Nearly 35 million US adults own crypto assets, so owning some Bitcoin isn’t unusual anymore. Still, it may be wiser not to disclose how much you own publicly, especially not on social media.
Safeguarding Against Bitcoin Hacks
No strategy is bulletproof, but there are ways to mitigate your risk. Bitcoin asks us to take responsibility for our own security. That means there’s no helpline and no one to yell at if our own actions or inactions put our Bitcoin in harm’s way.
Fortunately, there are now easier ways to safeguard your stacks against Bitcoin hacks. Look for opportunities to self-custody your coins and use a cold storage solution or a hardware wallet that helps keep your Bitcoin safe.
Frequently Asked Questions
What was the largest Bitcoin hack?
When measured in today’s value, the Mt. Gox hack, which began in 2011 and wasn’t immediately revealed, was the largest Bitcoin hack. In total, about 850,000 BTC went missing from the Japan-based exchange, a loss valued at nearly $20 billion at today’s Bitcoin price of about $23,000 per coin.

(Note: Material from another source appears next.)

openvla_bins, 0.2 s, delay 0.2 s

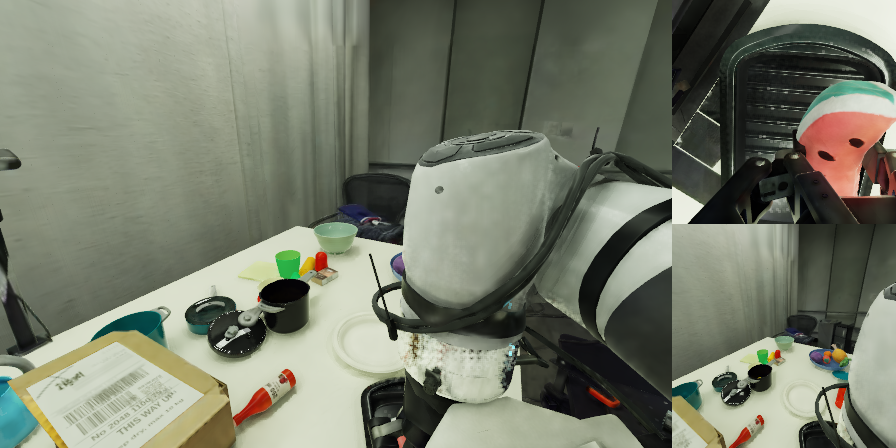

What’s the best way to protect Bitcoin?
Cold storage in a wallet that was created offline and for which the private keys are never exposed to the internet offers the most protection. In this scenario, the funds can’t be moved unless the wallet is put online.
As an alternative, a hardware wallet can also protect the private keys, preventing Bitcoin from being transferred without authorization.
You can also combine these methods with a multi-signature wallet that requires permission from more than one user to transfer funds.